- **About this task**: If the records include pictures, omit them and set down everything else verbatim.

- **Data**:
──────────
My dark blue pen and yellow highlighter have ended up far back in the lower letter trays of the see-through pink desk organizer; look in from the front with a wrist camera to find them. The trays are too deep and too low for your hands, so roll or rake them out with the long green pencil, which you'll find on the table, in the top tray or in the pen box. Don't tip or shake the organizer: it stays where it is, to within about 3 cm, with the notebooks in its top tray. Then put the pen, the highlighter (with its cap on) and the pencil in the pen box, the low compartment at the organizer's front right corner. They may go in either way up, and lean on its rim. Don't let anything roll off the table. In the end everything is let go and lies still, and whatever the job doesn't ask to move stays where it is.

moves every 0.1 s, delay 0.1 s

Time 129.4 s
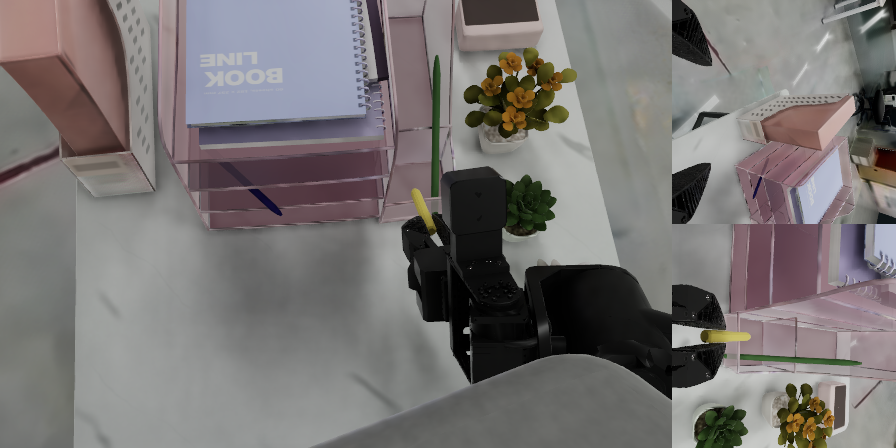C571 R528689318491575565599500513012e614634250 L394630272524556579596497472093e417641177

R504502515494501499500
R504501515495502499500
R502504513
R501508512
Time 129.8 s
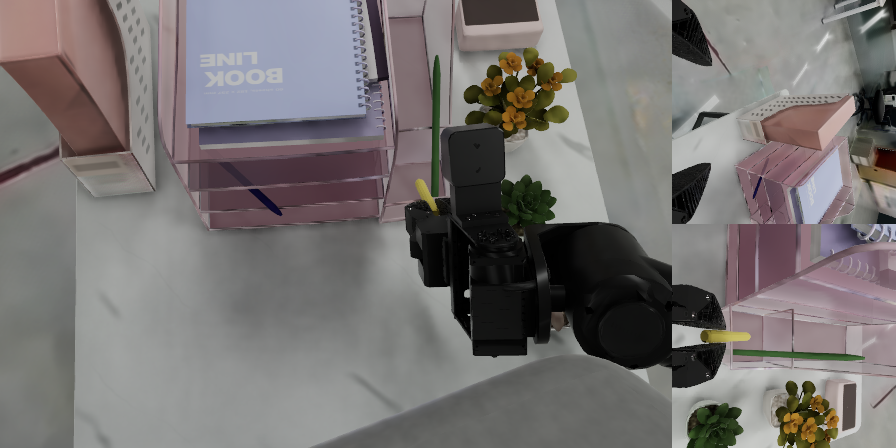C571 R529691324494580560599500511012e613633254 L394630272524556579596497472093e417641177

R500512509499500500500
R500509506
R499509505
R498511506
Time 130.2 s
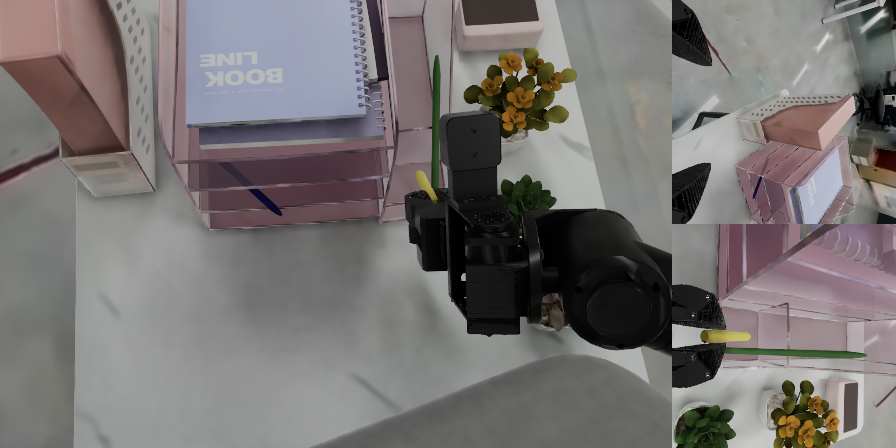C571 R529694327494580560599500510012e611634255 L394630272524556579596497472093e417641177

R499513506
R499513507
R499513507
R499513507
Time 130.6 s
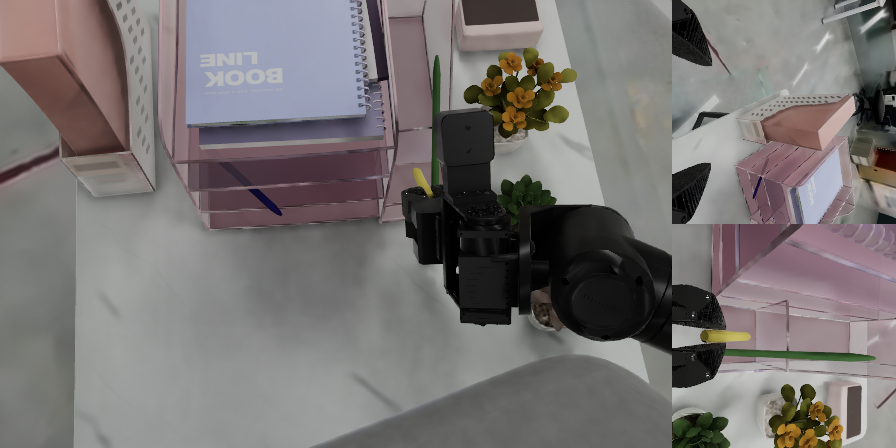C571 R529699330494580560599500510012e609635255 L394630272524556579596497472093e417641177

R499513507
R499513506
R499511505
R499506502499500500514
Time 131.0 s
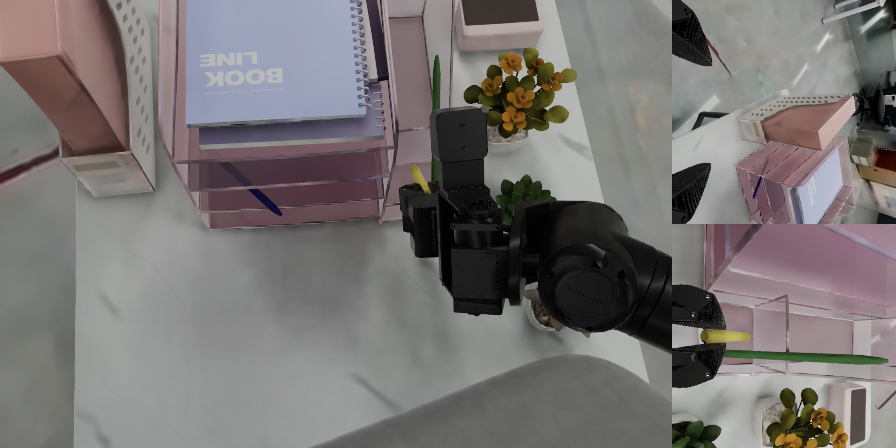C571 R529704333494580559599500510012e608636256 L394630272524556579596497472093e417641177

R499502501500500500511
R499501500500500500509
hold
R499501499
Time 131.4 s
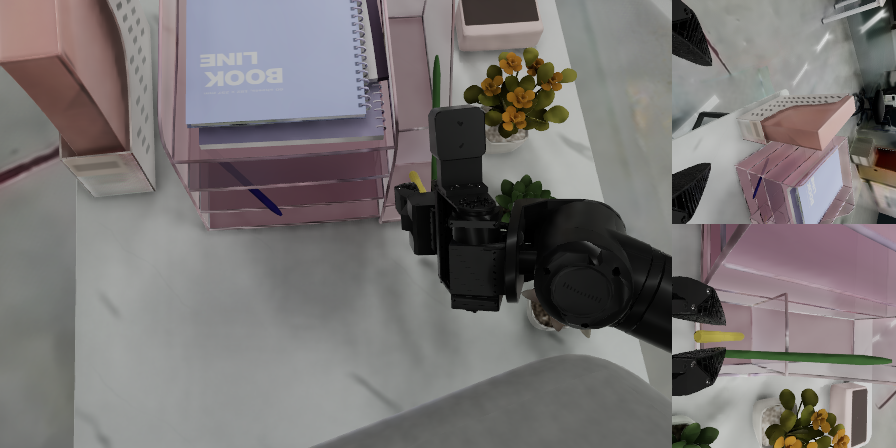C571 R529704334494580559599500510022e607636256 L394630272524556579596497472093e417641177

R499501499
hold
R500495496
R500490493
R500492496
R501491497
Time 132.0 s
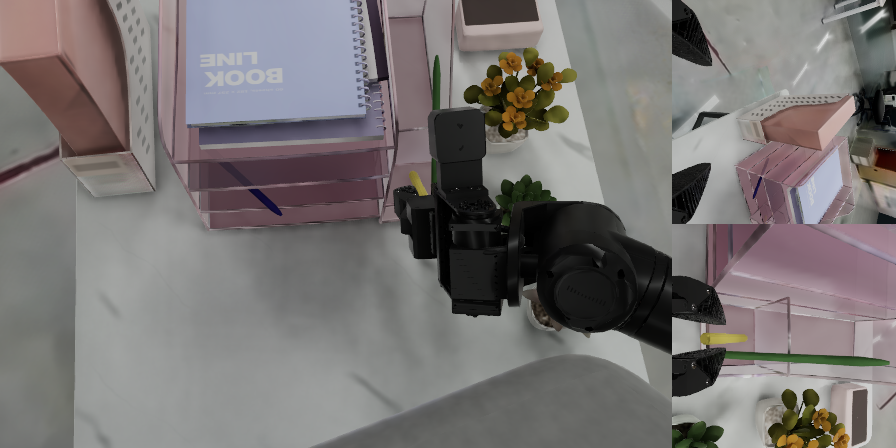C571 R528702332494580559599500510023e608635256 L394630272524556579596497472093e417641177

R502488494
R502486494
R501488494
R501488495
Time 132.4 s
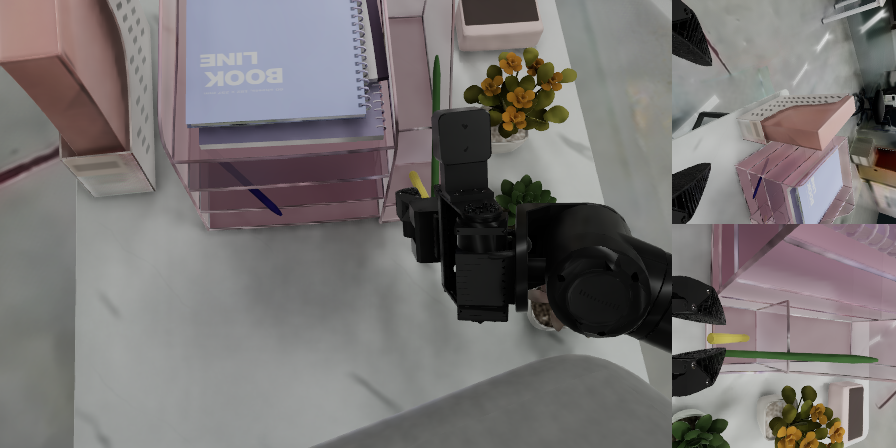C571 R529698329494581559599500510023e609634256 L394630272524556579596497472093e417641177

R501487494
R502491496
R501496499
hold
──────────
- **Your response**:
My dark blue pen and yellow highlighter have ended up far back in the lower letter trays of the see-through pink desk organizer; look in from the front with a wrist camera to find them. The trays are too deep and too low for your hands, so roll or rake them out with the long green pencil, which you'll find on the table, in the top tray or in the pen box. Don't tip or shake the organizer: it stays where it is, to within about 3 cm, with the notebooks in its top tray. Then put the pen, the highlighter (with its cap on) and the pencil in the pen box, the low compartment at the organizer's front right corner. They may go in either way up, and lean on its rim. Don't let anything roll off the table. In the end everything is let go and lies still, and whatever the job doesn't ask to move stays where it is.

moves every 0.1 s, delay 0.1 s

Time 129.4 s
C571 R528689318491575565599500513012e614634250 L394630272524556579596497472093e417641177

R504502515494501499500
R504501515495502499500
R502504513
R501508512
Time 129.8 s
C571 R529691324494580560599500511012e613633254 L394630272524556579596497472093e417641177

R500512509499500500500
R500509506
R499509505
R498511506
Time 130.2 s
C571 R529694327494580560599500510012e611634255 L394630272524556579596497472093e417641177

R499513506
R499513507
R499513507
R499513507
Time 130.6 s
C571 R529699330494580560599500510012e609635255 L394630272524556579596497472093e417641177

R499513507
R499513506
R499511505
R499506502499500500514
Time 131.0 s
C571 R529704333494580559599500510012e608636256 L394630272524556579596497472093e417641177

R499502501500500500511
R499501500500500500509
hold
R499501499
Time 131.4 s
C571 R529704334494580559599500510022e607636256 L394630272524556579596497472093e417641177

R499501499
hold
R500495496
R500490493
R500492496
R501491497
Time 132.0 s
C571 R528702332494580559599500510023e608635256 L394630272524556579596497472093e417641177

R502488494
R502486494
R501488494
R501488495
Time 132.4 s
C571 R529698329494581559599500510023e609634256 L394630272524556579596497472093e417641177

R501487494
R502491496
R501496499
hold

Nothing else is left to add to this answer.